North America’s shale boom is paralleled by the record pace of pipeline construction and now, a long pipeline of projects await a final investment decision. Pipeline Bubble, produced by Global Energy Monitor, now calculates that capital spending on proposed North American pipelines will reach $232.5 billion and raise global pipeline capacity by a third.

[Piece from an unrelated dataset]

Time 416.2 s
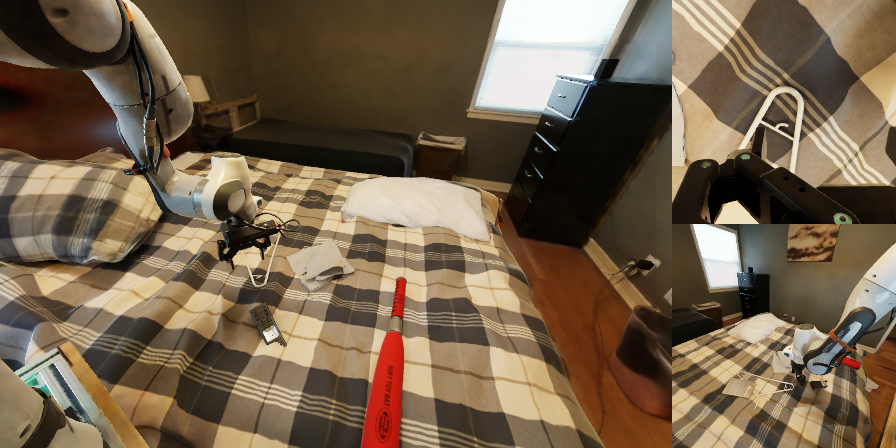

Pipelines have an operational life of at least 50 years and investors are betting on higher volumes of domestic oil and gas output both for local consumption and for export, as the world’s demand for energy, led by India and China, is forecast to rise by a third by 2040. According to the EIA Annual Energy Outlook 2019 reference case, U.S. natural gas output is expected to rise 36 percent to 43.4 trillion cubic feet by 2050. Crude oil is set for annual records through to the mid- 2020s and remains greater than 14 million barrels a day until 2040. Also, Natural gas plant liquids production is set to reach 6.0 million barrels a day by 2030. Projections of supply and demand appear to favor a boom in pipeline construction and underpins the fact that gas pipe projects outnumber oil, four to one.
Domestic market drivers
The power sector as a major gas customer will see the share of natural gas rise from 35.1 percent today to 39 percent in 2050 to satisfy rising demand and feed the rise in new gas peaking plants, which will be needed to provide base load and back-up for the anticipated rise in renewable energy.